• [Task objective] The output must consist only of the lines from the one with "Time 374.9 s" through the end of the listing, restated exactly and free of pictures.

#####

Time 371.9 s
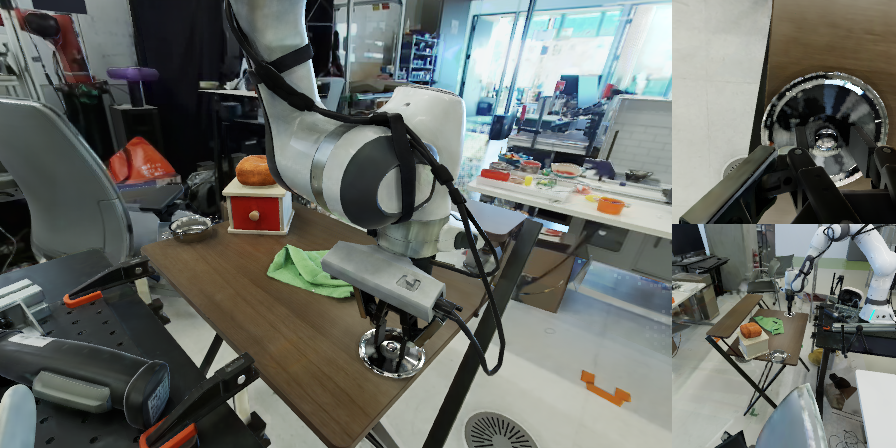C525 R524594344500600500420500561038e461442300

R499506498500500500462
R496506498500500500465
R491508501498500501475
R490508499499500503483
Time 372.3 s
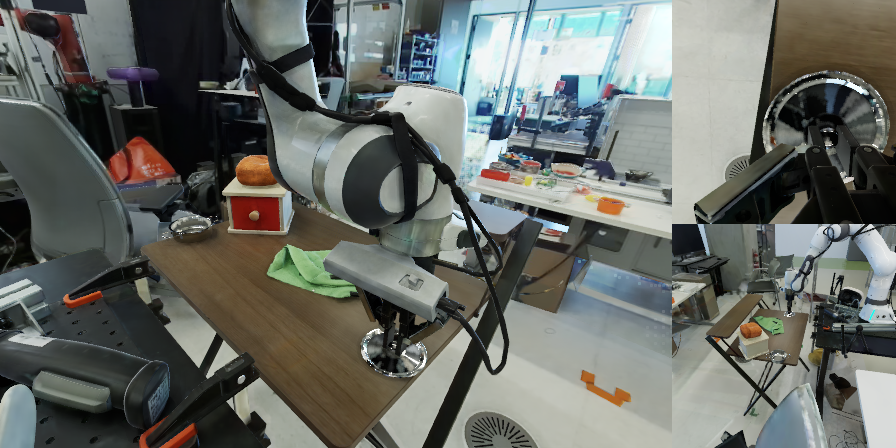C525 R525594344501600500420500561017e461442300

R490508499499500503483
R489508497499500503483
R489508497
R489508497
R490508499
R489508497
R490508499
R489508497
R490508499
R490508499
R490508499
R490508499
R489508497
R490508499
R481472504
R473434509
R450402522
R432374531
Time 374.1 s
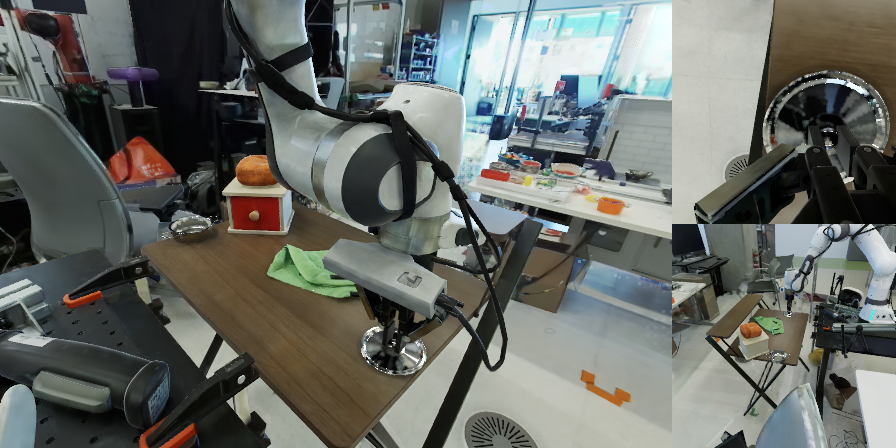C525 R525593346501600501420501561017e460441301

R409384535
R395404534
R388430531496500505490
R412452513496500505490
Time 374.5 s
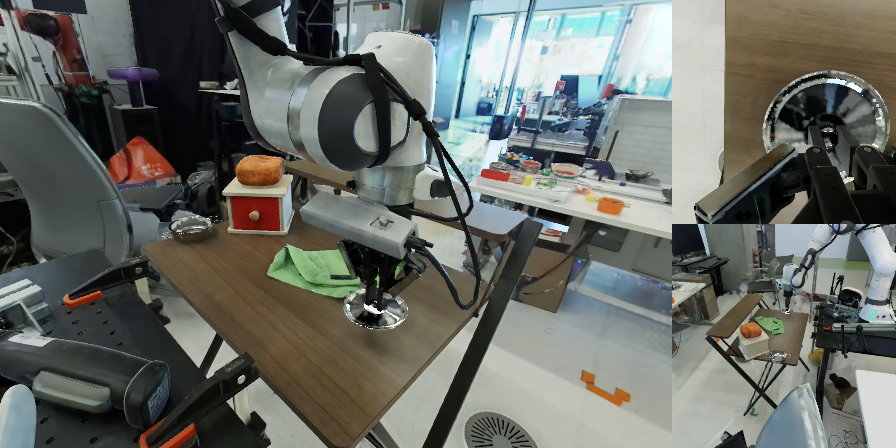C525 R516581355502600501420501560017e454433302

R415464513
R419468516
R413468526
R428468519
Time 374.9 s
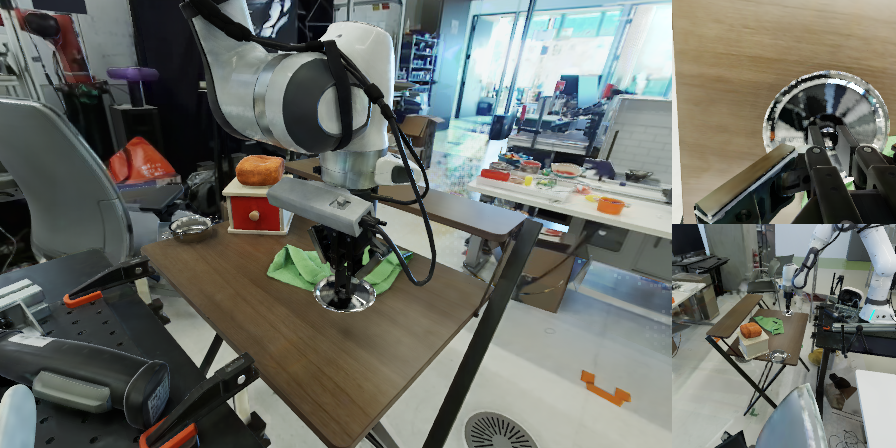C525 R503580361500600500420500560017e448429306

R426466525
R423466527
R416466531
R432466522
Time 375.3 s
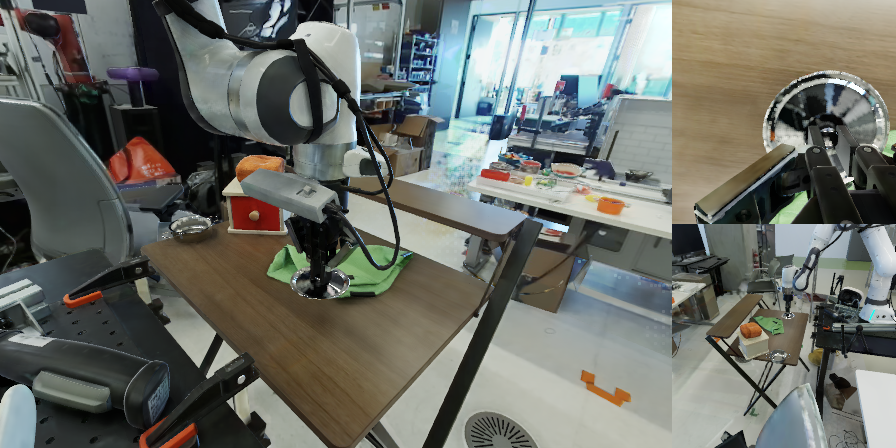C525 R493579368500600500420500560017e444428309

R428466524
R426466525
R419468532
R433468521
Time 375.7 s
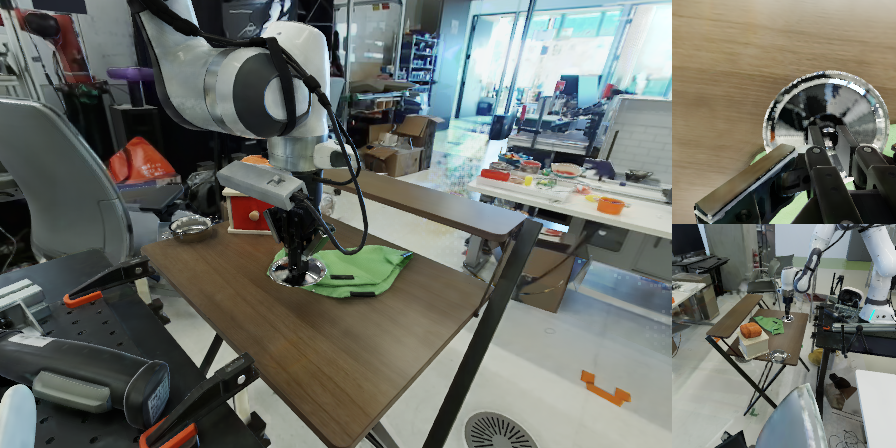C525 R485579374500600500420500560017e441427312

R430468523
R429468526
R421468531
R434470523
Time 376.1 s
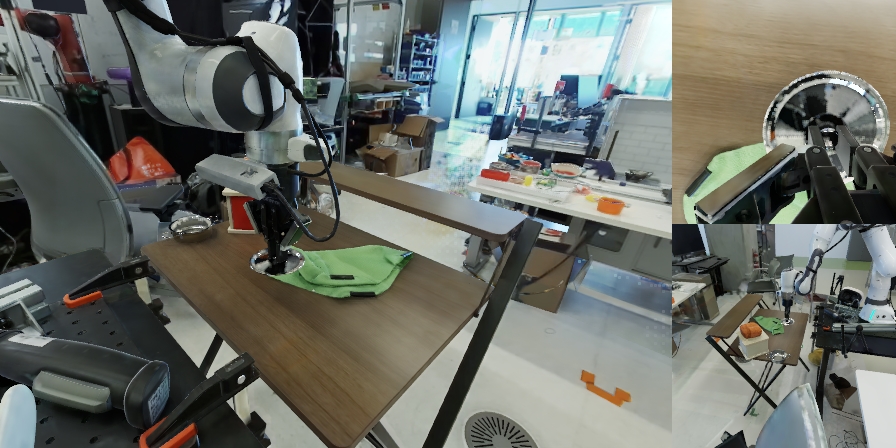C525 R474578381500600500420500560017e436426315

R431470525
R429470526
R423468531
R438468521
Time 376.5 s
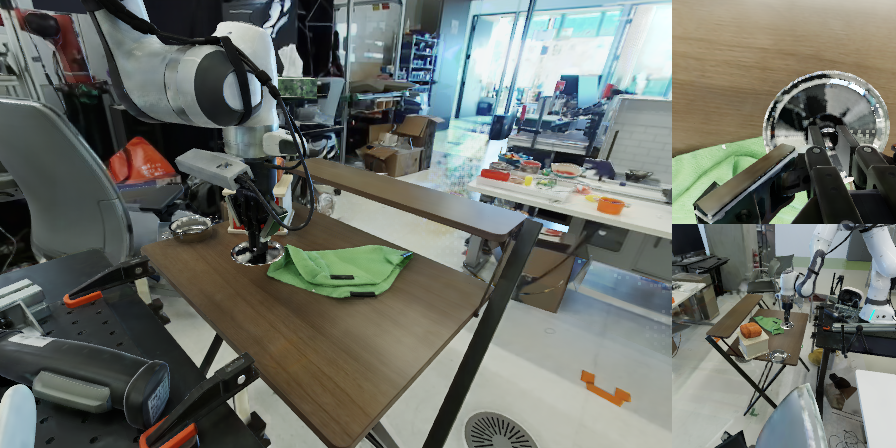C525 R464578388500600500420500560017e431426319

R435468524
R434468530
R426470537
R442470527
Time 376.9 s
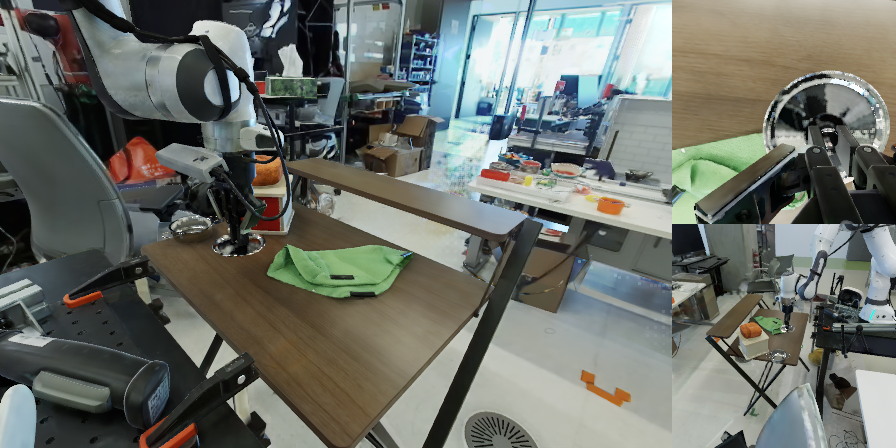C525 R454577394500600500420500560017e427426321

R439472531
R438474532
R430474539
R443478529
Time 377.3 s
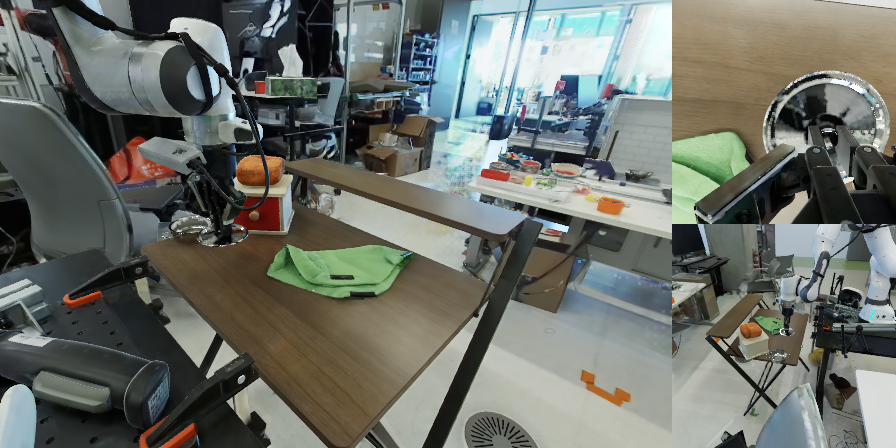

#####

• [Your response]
Time 374.9 s
C525 R503580361500600500420500560017e448429306

R426466525
R423466527
R416466531
R432466522
Time 375.3 s
C525 R493579368500600500420500560017e444428309

R428466524
R426466525
R419468532
R433468521
Time 375.7 s
C525 R485579374500600500420500560017e441427312

R430468523
R429468526
R421468531
R434470523
Time 376.1 s
C525 R474578381500600500420500560017e436426315

R431470525
R429470526
R423468531
R438468521
Time 376.5 s
C525 R464578388500600500420500560017e431426319

R435468524
R434468530
R426470537
R442470527
Time 376.9 s
C525 R454577394500600500420500560017e427426321

R439472531
R438474532
R430474539
R443478529
Time 377.3 s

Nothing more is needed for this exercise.